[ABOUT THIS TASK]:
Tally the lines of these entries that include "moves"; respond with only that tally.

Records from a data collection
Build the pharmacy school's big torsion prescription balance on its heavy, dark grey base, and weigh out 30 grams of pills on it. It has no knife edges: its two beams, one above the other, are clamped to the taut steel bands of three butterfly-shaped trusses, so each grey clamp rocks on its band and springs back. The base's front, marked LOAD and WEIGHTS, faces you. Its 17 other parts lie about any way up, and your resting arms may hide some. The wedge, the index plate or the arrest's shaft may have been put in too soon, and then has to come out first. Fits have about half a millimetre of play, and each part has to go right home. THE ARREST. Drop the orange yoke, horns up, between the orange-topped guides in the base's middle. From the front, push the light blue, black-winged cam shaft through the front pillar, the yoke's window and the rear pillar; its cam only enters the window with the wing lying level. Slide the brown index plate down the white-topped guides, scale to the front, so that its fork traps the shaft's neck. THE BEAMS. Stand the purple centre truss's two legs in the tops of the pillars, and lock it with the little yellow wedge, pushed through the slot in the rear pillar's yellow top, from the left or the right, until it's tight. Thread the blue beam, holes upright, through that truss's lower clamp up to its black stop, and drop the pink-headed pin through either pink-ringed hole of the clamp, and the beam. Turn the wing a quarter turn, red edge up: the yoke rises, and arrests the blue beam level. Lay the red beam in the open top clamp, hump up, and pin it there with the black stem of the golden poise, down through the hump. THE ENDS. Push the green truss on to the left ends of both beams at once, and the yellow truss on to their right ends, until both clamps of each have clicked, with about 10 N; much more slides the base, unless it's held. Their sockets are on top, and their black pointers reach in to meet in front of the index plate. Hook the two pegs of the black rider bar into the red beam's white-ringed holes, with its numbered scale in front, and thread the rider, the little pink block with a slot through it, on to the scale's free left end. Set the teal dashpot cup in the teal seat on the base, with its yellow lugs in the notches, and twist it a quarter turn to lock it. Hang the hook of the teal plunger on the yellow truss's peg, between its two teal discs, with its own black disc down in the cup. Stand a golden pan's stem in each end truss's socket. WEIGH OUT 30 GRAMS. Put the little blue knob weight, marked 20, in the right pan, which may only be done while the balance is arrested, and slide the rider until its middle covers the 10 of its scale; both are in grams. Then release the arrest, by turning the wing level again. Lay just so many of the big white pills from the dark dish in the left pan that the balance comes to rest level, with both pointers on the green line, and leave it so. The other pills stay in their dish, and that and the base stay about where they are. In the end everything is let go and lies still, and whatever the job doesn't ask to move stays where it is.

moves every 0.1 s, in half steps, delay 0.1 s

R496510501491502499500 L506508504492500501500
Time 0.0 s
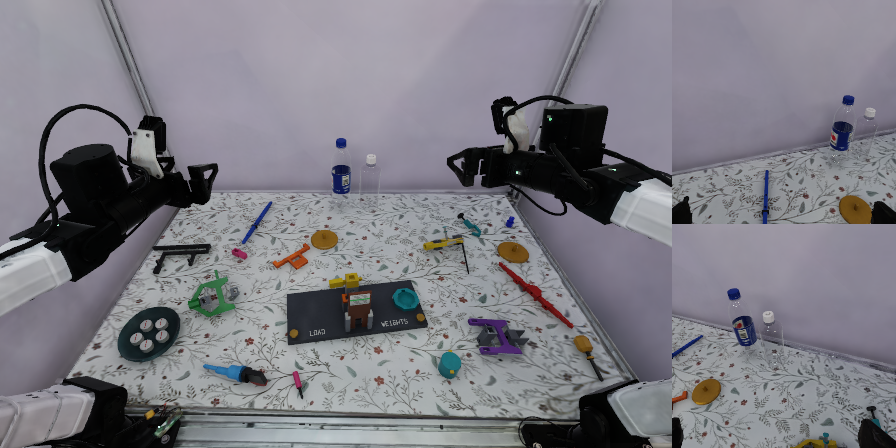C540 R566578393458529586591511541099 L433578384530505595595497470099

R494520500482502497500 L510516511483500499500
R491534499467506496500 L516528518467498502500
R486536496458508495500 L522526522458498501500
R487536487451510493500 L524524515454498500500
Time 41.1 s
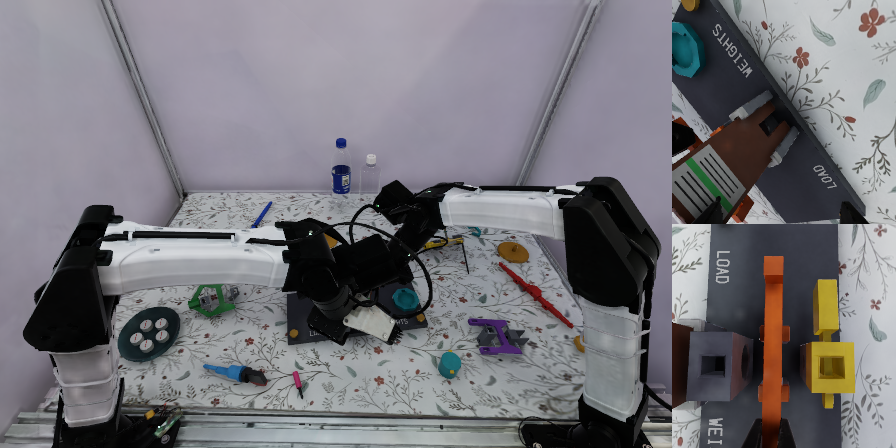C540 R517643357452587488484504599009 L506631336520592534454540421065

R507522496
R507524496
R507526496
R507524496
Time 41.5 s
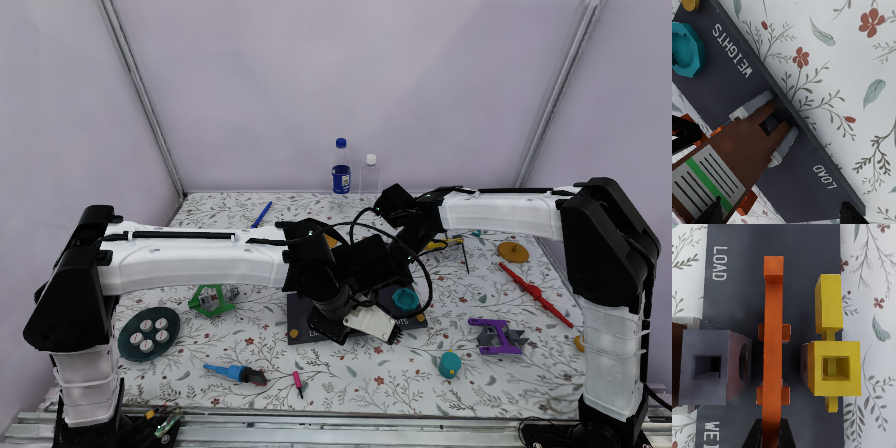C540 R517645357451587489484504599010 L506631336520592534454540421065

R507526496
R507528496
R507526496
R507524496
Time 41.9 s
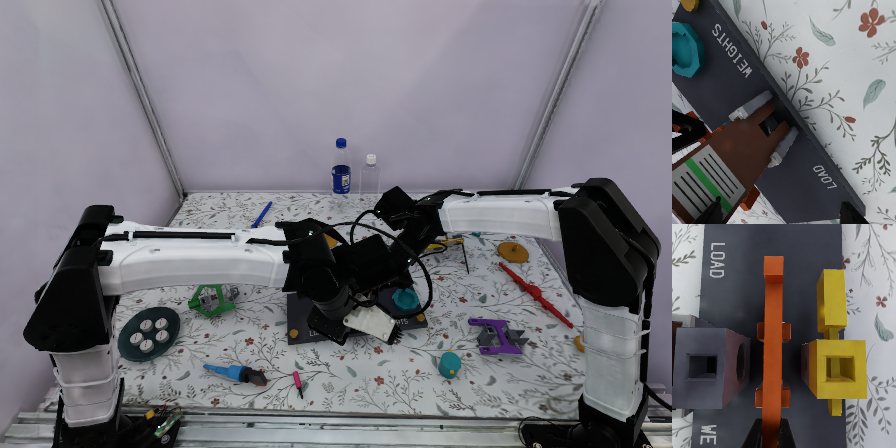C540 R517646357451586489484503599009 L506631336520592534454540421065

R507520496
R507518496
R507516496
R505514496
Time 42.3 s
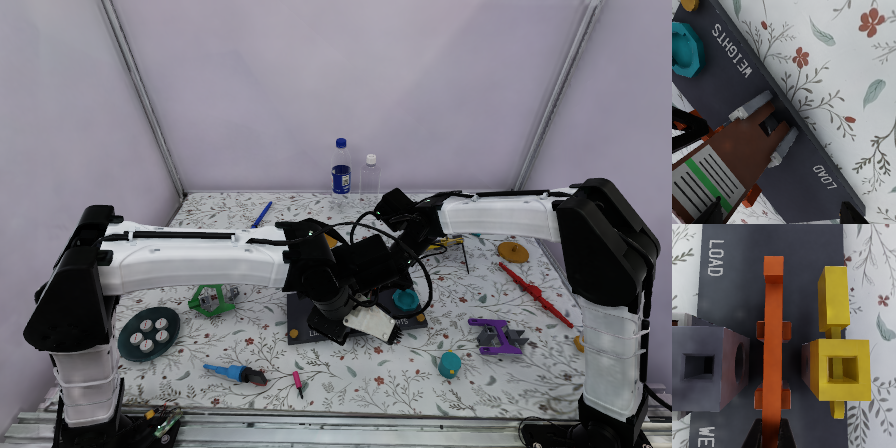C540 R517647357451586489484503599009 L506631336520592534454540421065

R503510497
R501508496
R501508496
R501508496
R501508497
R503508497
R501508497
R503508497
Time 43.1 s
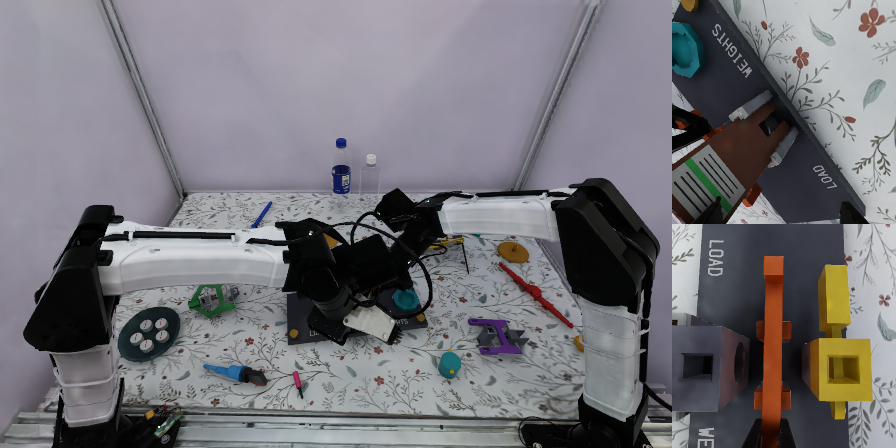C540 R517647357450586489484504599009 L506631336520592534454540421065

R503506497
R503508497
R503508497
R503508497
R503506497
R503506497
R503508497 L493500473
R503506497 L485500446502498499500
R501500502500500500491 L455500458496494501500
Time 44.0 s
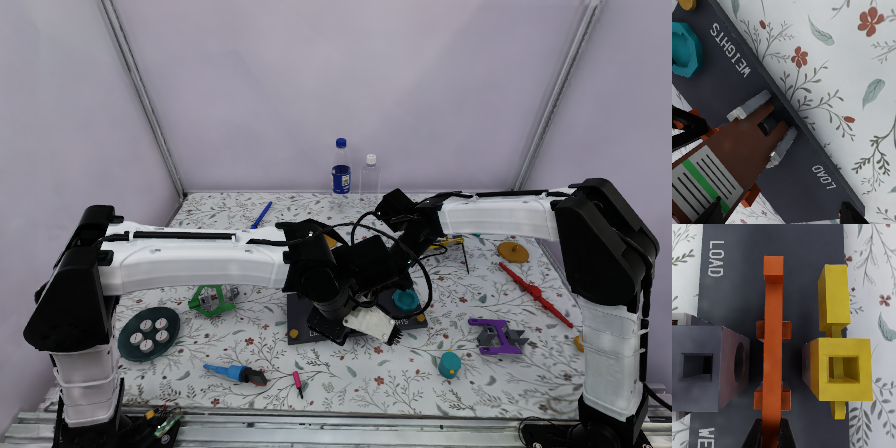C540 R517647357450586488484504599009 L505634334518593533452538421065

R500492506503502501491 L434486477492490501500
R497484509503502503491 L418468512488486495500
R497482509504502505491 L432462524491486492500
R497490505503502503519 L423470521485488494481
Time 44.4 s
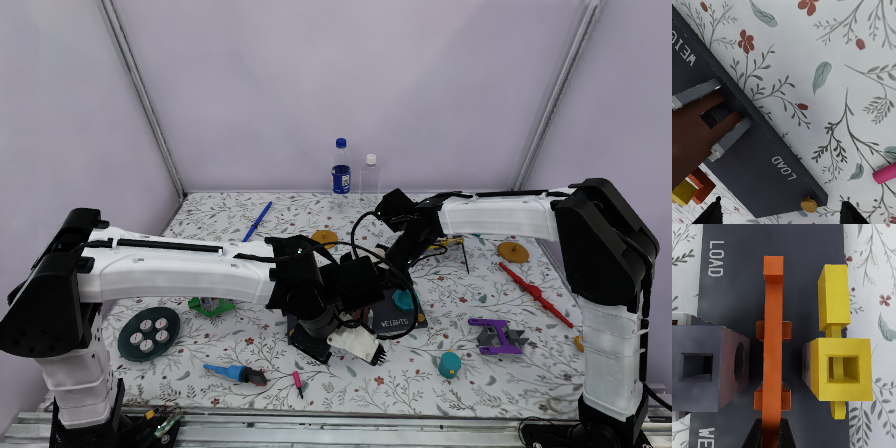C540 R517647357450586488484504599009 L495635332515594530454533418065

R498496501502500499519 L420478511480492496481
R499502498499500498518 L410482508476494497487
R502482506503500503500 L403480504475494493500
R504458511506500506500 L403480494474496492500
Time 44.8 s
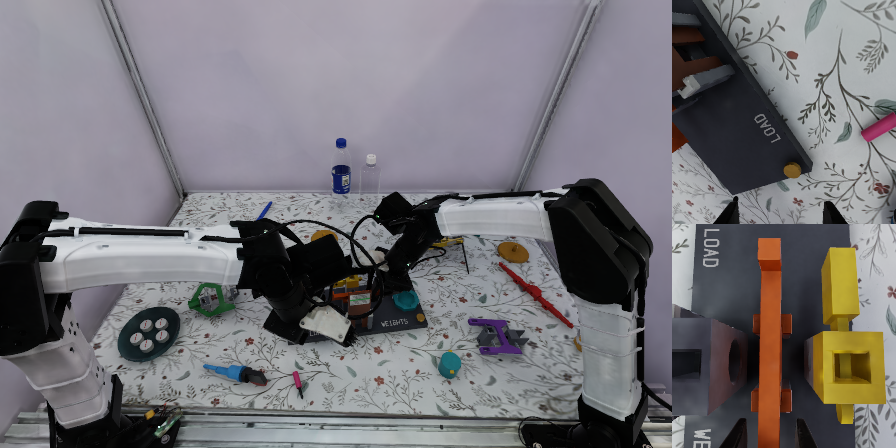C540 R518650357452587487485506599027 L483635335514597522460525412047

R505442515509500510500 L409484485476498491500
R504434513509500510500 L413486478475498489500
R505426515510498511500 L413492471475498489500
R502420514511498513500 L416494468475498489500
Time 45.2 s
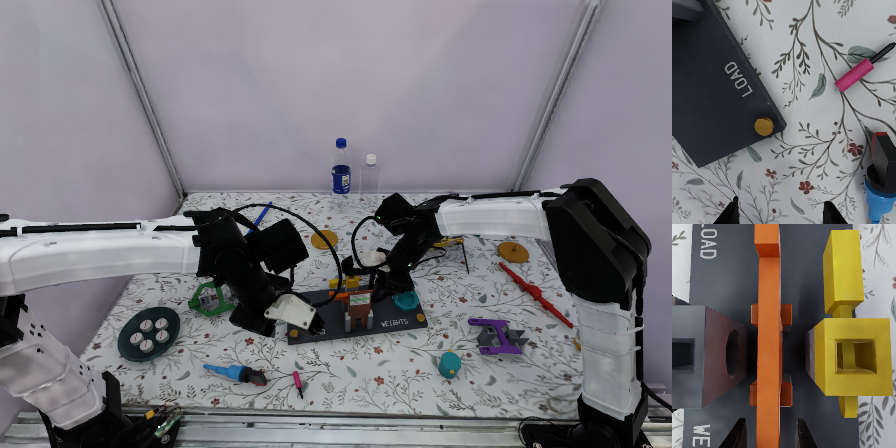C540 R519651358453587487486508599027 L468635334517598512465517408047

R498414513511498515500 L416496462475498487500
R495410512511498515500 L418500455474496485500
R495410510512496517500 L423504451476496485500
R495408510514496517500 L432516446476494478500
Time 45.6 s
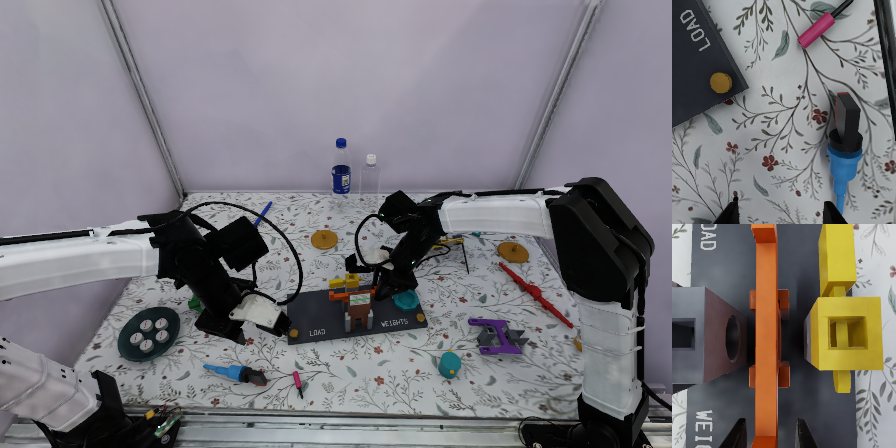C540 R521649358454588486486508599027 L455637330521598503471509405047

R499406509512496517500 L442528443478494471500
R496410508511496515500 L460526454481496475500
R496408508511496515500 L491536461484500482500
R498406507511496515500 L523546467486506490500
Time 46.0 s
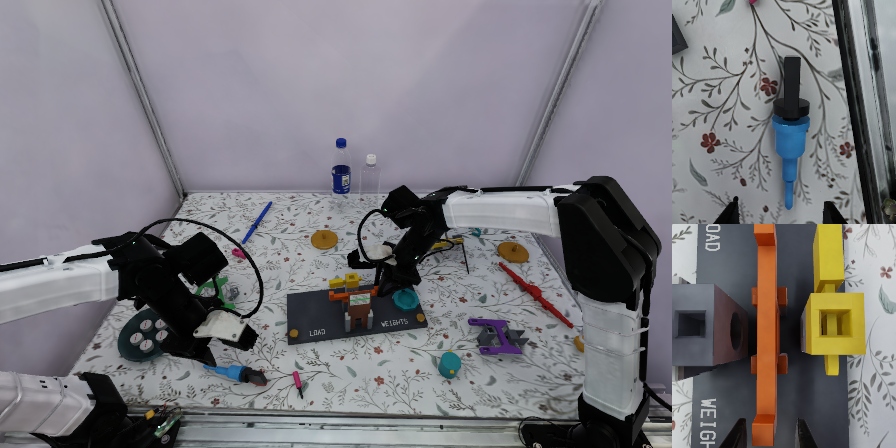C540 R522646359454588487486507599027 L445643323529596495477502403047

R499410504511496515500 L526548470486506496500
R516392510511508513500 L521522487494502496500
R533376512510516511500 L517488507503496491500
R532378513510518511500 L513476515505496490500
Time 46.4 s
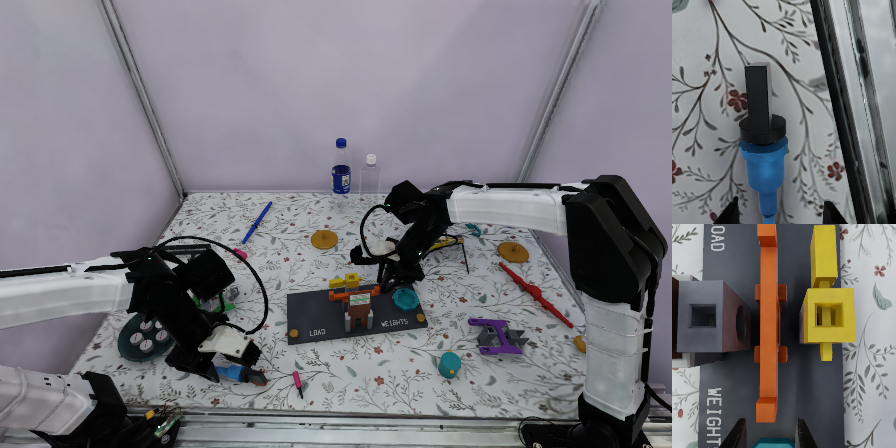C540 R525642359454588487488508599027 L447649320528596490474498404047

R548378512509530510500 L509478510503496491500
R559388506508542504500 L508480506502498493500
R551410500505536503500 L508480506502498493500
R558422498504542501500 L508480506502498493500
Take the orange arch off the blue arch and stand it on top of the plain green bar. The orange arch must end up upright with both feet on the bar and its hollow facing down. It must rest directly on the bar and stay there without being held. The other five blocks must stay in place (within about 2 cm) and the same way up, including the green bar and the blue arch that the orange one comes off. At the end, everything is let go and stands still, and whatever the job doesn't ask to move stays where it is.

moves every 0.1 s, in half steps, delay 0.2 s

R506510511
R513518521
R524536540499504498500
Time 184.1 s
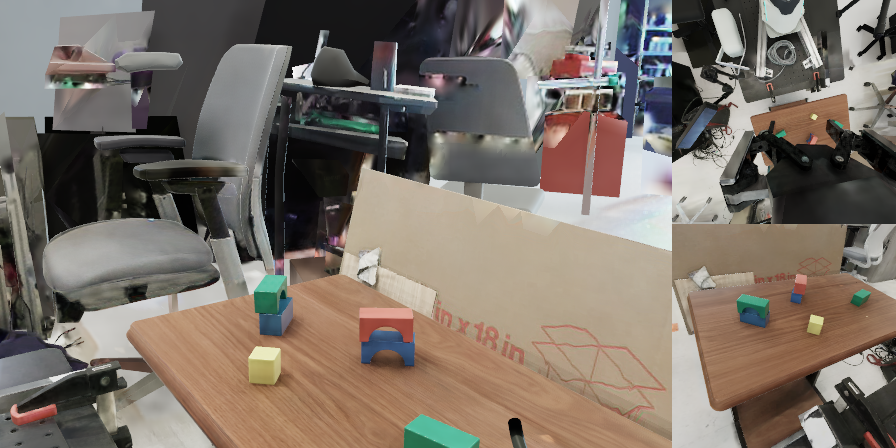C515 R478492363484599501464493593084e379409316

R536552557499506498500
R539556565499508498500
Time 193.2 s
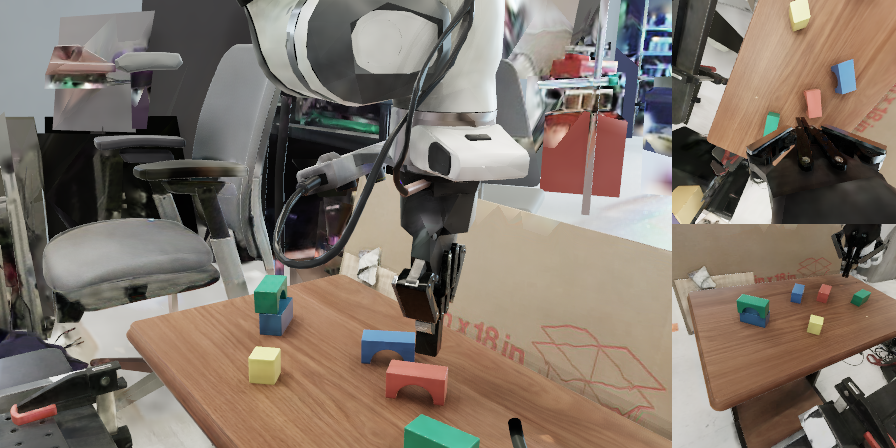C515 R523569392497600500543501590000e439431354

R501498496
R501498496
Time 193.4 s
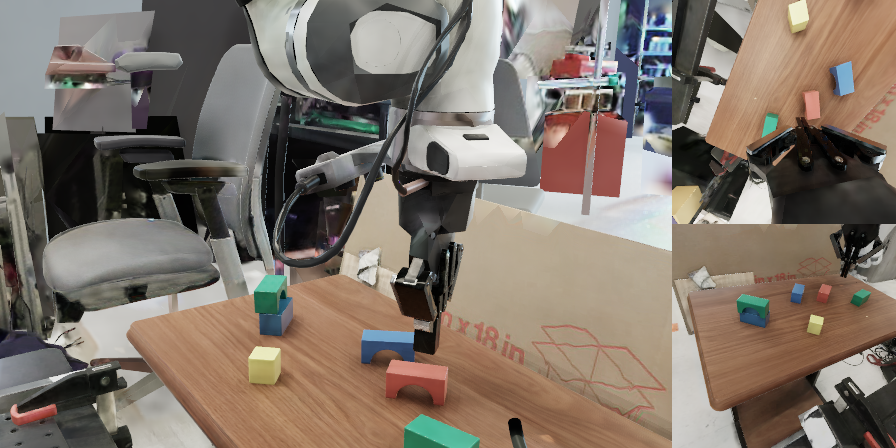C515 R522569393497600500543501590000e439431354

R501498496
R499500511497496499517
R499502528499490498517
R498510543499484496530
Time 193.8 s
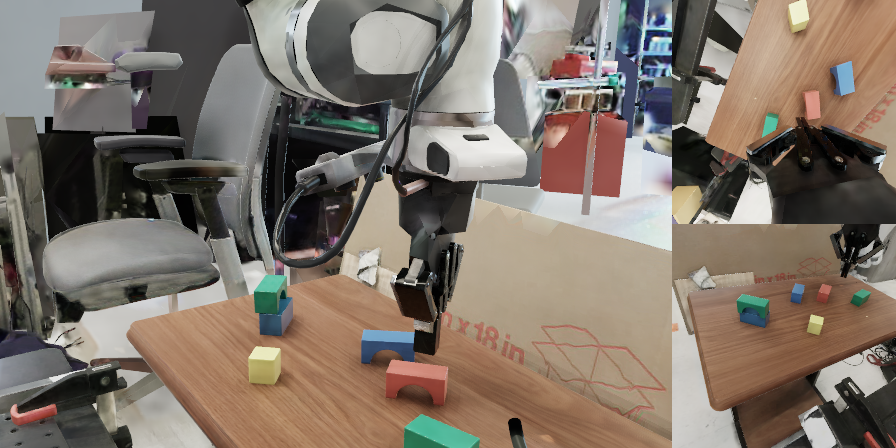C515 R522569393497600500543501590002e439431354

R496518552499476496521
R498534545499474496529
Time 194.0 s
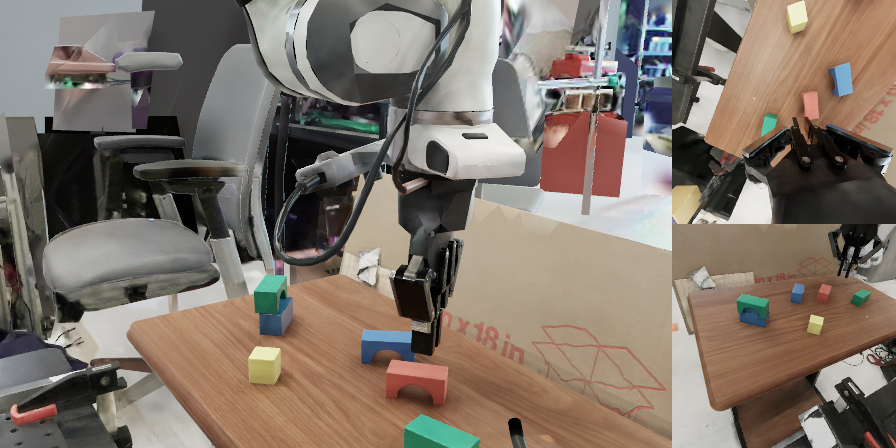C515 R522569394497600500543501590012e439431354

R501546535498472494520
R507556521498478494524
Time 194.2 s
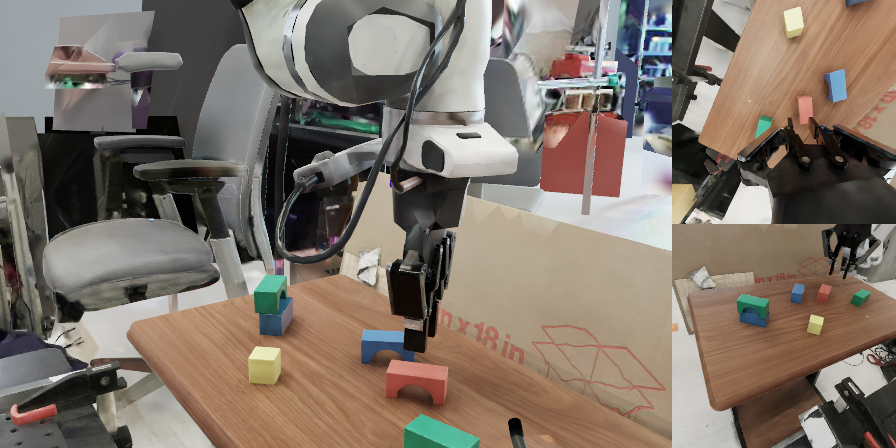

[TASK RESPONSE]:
2